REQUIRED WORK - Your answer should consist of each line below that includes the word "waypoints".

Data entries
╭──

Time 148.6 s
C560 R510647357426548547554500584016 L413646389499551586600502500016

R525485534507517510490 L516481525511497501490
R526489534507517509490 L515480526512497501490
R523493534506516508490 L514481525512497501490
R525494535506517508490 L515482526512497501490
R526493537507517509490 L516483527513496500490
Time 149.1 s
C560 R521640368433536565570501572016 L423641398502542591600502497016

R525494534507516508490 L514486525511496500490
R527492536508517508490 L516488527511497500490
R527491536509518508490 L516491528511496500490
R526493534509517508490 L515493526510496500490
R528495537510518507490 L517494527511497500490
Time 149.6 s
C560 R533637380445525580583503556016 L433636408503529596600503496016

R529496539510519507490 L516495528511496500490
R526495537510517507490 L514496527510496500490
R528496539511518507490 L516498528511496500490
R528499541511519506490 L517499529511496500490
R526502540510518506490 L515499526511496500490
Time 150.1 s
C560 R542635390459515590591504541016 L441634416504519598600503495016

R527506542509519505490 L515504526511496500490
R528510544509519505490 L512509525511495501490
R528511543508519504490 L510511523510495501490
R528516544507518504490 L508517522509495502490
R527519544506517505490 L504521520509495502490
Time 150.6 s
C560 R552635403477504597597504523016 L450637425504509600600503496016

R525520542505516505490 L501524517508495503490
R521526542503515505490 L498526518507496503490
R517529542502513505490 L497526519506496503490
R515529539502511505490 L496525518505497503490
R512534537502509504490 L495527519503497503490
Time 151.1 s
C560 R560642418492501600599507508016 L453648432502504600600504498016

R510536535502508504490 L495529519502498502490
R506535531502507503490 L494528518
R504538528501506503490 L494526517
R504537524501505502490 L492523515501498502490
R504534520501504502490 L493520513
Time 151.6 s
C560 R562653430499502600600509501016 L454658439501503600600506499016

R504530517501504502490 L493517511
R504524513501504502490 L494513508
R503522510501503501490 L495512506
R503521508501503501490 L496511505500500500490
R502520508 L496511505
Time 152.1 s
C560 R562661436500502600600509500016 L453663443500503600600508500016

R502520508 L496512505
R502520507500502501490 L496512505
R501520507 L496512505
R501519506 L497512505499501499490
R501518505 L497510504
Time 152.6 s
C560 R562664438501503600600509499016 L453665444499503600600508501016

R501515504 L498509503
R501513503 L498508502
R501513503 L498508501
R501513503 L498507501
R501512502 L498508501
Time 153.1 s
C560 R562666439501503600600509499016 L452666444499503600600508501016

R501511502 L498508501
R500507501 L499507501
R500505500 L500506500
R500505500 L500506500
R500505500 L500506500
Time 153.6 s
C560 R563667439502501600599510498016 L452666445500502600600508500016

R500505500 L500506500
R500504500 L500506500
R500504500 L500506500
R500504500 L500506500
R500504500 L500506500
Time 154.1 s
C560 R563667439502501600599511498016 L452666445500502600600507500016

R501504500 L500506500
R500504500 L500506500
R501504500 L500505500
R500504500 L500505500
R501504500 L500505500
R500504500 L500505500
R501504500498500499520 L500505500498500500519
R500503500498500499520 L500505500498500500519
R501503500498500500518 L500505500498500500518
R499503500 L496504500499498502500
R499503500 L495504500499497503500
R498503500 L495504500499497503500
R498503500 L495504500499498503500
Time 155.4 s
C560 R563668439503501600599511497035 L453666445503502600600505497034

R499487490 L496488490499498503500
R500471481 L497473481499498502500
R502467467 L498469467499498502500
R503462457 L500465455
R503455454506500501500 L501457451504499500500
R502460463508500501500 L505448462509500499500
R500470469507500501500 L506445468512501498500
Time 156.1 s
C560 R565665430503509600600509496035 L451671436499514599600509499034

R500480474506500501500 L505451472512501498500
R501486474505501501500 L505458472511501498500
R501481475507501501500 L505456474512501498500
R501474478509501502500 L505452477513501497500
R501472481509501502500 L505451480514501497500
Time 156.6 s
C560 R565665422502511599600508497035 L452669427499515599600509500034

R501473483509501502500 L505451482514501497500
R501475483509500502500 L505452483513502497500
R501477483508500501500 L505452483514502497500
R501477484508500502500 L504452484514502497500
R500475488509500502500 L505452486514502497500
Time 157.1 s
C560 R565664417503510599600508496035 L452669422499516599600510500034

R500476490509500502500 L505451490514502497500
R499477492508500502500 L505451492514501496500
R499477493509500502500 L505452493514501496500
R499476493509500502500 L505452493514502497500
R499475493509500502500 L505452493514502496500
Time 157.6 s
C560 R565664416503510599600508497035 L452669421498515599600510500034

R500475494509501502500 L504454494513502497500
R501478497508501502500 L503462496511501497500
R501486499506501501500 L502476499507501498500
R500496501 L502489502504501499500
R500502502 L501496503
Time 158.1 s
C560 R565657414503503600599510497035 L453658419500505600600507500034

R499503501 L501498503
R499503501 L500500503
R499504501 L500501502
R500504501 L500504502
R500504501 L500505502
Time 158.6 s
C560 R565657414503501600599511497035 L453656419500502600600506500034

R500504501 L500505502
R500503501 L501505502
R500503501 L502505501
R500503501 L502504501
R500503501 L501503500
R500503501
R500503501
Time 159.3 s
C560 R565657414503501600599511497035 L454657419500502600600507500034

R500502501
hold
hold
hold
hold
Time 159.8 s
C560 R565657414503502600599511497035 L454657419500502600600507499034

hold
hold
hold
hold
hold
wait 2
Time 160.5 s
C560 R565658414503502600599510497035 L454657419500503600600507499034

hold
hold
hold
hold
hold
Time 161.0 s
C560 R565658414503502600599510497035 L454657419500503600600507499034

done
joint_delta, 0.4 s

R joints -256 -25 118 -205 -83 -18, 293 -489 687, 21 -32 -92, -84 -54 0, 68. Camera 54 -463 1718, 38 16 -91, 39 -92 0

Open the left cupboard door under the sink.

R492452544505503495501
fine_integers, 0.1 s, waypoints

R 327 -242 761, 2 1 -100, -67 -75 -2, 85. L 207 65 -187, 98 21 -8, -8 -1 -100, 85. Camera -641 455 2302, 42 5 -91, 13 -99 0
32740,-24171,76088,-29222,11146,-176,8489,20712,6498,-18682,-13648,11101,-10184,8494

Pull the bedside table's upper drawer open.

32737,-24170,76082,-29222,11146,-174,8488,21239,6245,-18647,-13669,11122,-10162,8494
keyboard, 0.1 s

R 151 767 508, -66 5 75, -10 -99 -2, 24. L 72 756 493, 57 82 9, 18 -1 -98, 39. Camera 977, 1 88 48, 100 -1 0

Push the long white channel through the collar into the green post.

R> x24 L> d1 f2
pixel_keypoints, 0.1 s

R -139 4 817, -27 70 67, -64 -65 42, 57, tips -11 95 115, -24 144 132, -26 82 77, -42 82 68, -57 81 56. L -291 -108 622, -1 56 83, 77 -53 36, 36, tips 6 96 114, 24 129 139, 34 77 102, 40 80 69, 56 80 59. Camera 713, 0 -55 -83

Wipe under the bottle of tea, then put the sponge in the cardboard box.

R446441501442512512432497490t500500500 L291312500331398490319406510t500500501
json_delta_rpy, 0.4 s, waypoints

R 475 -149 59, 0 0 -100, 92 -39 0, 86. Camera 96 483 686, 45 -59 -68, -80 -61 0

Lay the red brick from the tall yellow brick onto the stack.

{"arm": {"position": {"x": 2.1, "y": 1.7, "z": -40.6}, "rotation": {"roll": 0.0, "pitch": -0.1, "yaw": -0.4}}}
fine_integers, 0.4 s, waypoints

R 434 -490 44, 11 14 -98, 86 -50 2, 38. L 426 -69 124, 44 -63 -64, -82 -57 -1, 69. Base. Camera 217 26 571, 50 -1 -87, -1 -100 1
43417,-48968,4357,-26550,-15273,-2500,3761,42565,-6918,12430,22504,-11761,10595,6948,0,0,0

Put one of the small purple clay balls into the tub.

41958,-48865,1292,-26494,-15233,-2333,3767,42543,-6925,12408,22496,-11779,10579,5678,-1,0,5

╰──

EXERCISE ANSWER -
fine_integers, 0.1 s, waypoints
json_delta_rpy, 0.4 s, waypoints
fine_integers, 0.4 s, waypoints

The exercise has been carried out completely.